That’s insanely genius!
Wow. Thanks a lot. Your website always have awesome stuff. Thank you once again.Reply
Thanks Ray Old Guy !!!
Even IT PRO’s forgot such small things !!!
I very respect and love your site, even it is little obsolete (with content) !!!
Wish you all and your site all the best and long, long life !!!
I’ve just discovered your site and this interesting post.
It made me see the light, and solve an issue I have had for months.
I am used to manage several profiles in my local not-portable Firefox (1 for dev, 1 for web mastering, 1 for personal family matters, aso). But I was forced to use one profile at a time. If I wanted to access a given bookmark and use stored account and password, I had to stop current Firefox session and open a new one with appropriate profile.
Reading your post, I found out about the -no-remote option and its use (not straightforward from its name).
So, here is the solution to launch several concurrent Firefox sessions with different profiles: Create a shortcut on desktop or taskbar with the following target:
“C:Program Files (x86)Mozilla Firefoxfirefox.exe” -no-remote -p
Each time one clicks on shortcut, the profile manager pops up for profile selection.
I guess one can even launch several Firefox sessions with the same profile, but I don’t know how the profile settings are managed, then. Last closed session overwrites previous settings?
I hope it may help someone else.
For years, I’ve successfully used your method for “Extracting the Official Installer” to create portable versions. However, as Firefox as evolved, a problem has been introduced that I can’t solve. I hope you’ll have an idea.
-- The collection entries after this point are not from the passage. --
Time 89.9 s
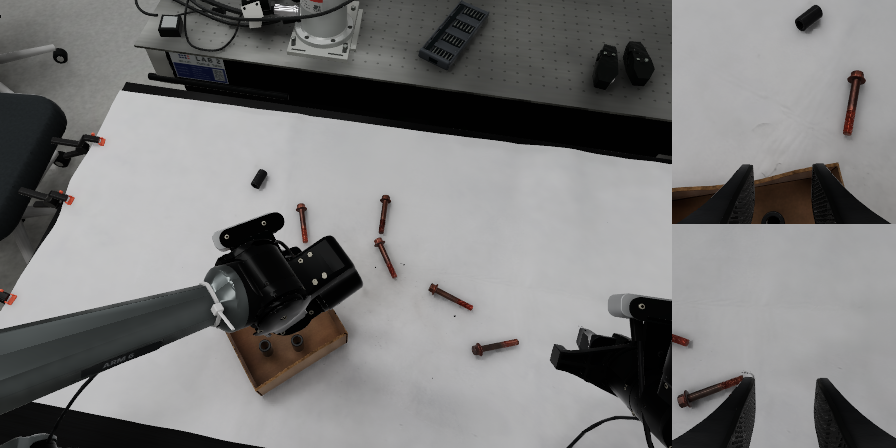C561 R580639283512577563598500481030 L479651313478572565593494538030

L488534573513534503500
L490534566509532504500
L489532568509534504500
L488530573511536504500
We’re currently in the FF 44/45 era. However, I’ve been trying to set up portable versions of prior versions. I don’t use older versions of FF to surf, but frequently need them to run management programs, to deal with duplicate bookmarks, history and bookmark backups that contain info subsequently lost, etc.
However, I haven’t been able to use this method for versions of FF that are not “current,” but are relatively recent. Specifically, I’ve found that in Firefox 37 and later, when the browser is launched for the first itme, it begins the auto-updating process almost instantly. I can’t get to the option to disable auto-updating fast enough to stop it.
Then, even after I do disable that option, exit the browser, and restart, the update process continues from where it left off, and apparently can’t be stopped.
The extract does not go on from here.